Édition du 24 mai 2022

Une tribune libre pour la gauche québécoise en marche

Le mouvement des femmes dans le monde

*« Ma meuf, ma chose »

Le dernier féminicide du 28 janvier nous rappelle que, loin d’être un fait divers, c’est un fait social, culturel et anthropologique qui survient environ tous les trois jours. « La faute à Eve », comme le chantait Anne Sylvestre. L’idée que nous sommes toutes et pour toujours des salopes ontologiques. Assassiner « sa » femme, c’est exercer son droit de propriété sur un élément de son patrimoine, dont on peut disposer librement.

L’Humanité, France, le 1^er février 2022*

*La chronique de Violaine de Filippis, avocate*

Notre société participe à cette chosification des femmes, faisant de leur vie un accessoire à celle des hommes. Beauvoir affirmait déjà que le « statut imposé à la femme » aboutissait à « d’inacceptables attentats contre la personne humaine ». Les victimes sont tuées en raison de leur condition féminine, aboutissement d’un continuum de violences sociosexuelles.

Dans la dépossession des corps, l’éducation sexiste porte une lourde responsabilité. L’État échoue dans son rôle éducatif et répressif : 32 % des Français considèrent encore qu’à l’origine d’un viol, il y a souvent malentendu : « C’est un quiproquo : elle faisait sa relou en mode “ nan j’veux pas ”. Mais on sait bien ce que ça veut dire. » Rappelons aussi que, jusqu’à la modification de la loi pénale en 1975, le fait de tuer « son épouse » en cas de flagrant délit d’adultère au domicile conjugal était excusable.

*L’éducation sexiste porte une lourde responsabilité.*

Prendre conscience qu’il y a beaucoup de crimes commis en raison de la condition d’objet assignée aux femmes doit aboutir logiquement à reconnaître une catégorie légale de « féminicide ». En 2020, un rapport parlementaire portant sur l’inscription de ce terme dans la loi en a rejeté l’opportunité pour différentes raisons, notamment celle de la polysémie du terme dans le langage courant.

Cependant, c’est précisément au droit de traduire les faits sociaux en termes légaux, et non de se réfugier derrière l’éventuelle complexité du réel. Était également pointé le risque d’entériner en droit les femmes comme victimes des hommes. Encore une fois, quelle ironie : le droit ne devrait-il donc pas servir à distinguer des infractions criminelles existantes de façon claire et efficace ?

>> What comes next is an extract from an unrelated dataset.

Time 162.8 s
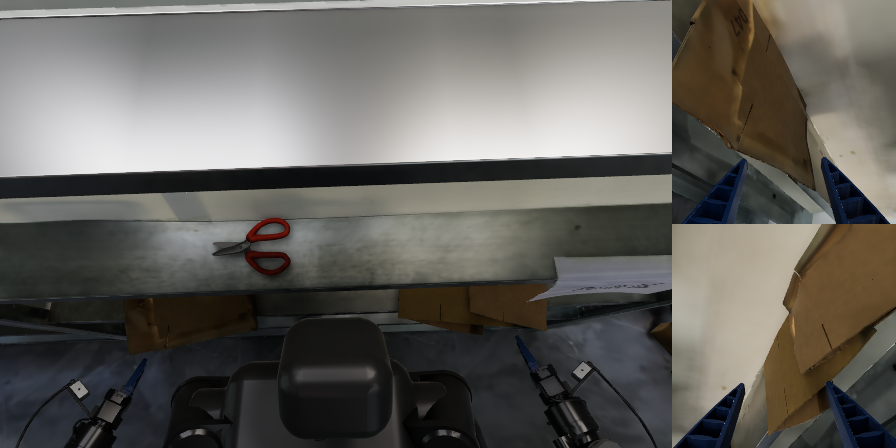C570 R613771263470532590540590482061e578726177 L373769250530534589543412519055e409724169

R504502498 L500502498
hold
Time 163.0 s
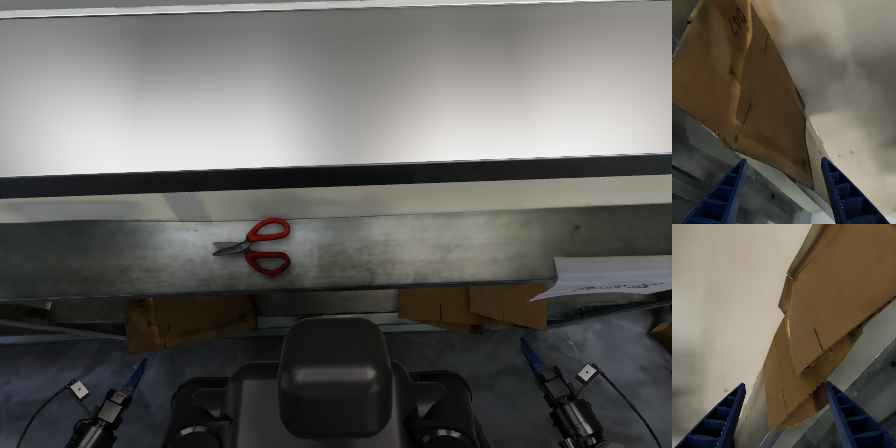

À l’heure actuelle, le Code pénal vise la conjugalité, le sexe ou le genre comme une circonstance aggravante, mais ne permet pas de poser clairement et légalement la réalité d’un système de violence fondé sur la condition féminine. Comme le rappelait ONU Femmes France, il ne s’agit pas d’aggraver les peines prévues mais de caractériser un phénomène spécifique.

Beaucoup d’arguments spécieux, donc, pour éviter d’inscrire un mot reflétant une trop laide réalité structurelle dans notre Code pénal : le féminicide.